The following day, 16 August, Albanese held a second press conference, confirming that Morrison had been appointed to five portfolios in addition to his appointment as the head of Prime Minister and Cabinet: the Department of Health on 14 March 2020; the Department of Finance on 30 March 2020; the Department of Industry, Science, Energy, and Resources on 15 April 2021; the Department of Home Affairs on 6 May 2021; and the Department of the Treasury on 6 May 2021.

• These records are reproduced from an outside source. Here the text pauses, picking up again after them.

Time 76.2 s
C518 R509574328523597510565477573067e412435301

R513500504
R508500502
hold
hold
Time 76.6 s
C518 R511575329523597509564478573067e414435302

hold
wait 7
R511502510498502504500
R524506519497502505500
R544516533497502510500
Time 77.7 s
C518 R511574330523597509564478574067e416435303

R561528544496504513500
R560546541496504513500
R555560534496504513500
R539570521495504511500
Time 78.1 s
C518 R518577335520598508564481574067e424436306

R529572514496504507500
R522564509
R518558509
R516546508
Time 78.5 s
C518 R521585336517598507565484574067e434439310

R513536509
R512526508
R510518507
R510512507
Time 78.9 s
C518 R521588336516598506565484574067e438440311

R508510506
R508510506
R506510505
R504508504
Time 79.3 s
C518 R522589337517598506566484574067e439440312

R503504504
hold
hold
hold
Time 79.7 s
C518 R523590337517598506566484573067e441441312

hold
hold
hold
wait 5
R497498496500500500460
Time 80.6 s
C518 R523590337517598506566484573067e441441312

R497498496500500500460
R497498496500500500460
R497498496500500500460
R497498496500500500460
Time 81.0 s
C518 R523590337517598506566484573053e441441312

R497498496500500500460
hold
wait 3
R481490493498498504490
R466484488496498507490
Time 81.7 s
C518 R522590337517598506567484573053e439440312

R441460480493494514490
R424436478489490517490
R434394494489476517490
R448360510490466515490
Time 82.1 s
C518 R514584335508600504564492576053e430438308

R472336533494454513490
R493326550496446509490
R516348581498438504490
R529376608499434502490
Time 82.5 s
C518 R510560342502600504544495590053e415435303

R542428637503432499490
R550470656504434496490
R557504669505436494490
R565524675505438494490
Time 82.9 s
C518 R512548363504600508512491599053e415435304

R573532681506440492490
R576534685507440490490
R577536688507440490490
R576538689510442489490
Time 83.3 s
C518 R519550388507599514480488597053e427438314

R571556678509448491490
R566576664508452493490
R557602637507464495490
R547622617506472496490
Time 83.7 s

Albanese asked the Solicitor-General for an opinion on the validity of the appointment to the resources ministry. The report, released on 23 August, advised that this appointment was lawful, but that its secrecy "fundamentally undermined" the principles of responsible government.

==Bell inquiry==
Anthony Albanese announced an inquiry into Scott Morrison's ministerial positions, led by former High Court Justice Virginia Bell.

On 25 November 2022, Bell reported that Morrison's appointment to multiple ministerial positions was "corrosive" to trust in government. She recommended legislation to ensure all ministerial appointments were made public.

==Parliamentary censure==

A map showing how each member voted on the motion.

On 30 November 2022, the House of Representatives voted, by 86 votes to 50, for a government motion to censure Scott Morrison for failing to disclose to the parliament and the public his secret appointments to a number of ministries. The Australian Labor Party, Australian Greens, and all crossbench members (aside from Dai Le – who was not present – and Bob Katter) voted in favour of the motion, as did Liberal MP Bridget Archer. The Coalition (aside from Archer) and Katter voted against.

==Governor-General==
A spokesperson for Governor-General David Hurley stated on 17 August: "The Governor-General had no reason to believe that appointments would not be communicated." Hurley was not criticised by the Solicitor-General, Bell or prime minister Albanese. However, some commentators have queried whether Hurley at least ought to have known and, in that case, to have raised a concern.

==Legal challenge==
A Federal Court challenge to a decision by Home Affairs minister Karen Andrews claims that the decision was invalid, with arguments that could affect all decisions made by ministers whom Morrison had duplicated. It is claimed that Andrews had no power to make the decision, since Morrison's appointment to the position had displaced her—it being, allegedly, implicit in the Constitution that a ministerial position can have only one occupant. Alternatively, it is claimed that, if there was duplication, the decision was "legally unreasonable" since Andrews and her advisors were unaware of the possibility of referring it to Morrison.

==Junior ministerial appointments==

In March 2023, it emerged that Morrison had proposed and the Governor-General had approved two junior ministerial appointments, adding to the responsibilities of two existing junior ministers, without public knowledge beyond gazetting. One of those appointments was of an ally of Morrison, Ben Morton, to the ministry of Home Affairs, on the same day as Karen Andrews became minister for Home Affairs. Morton's appointment to Home Affairs was gazetted but never listed, and Andrews maintains that she never knew of it (Morton eventually did not perform any duties in her department).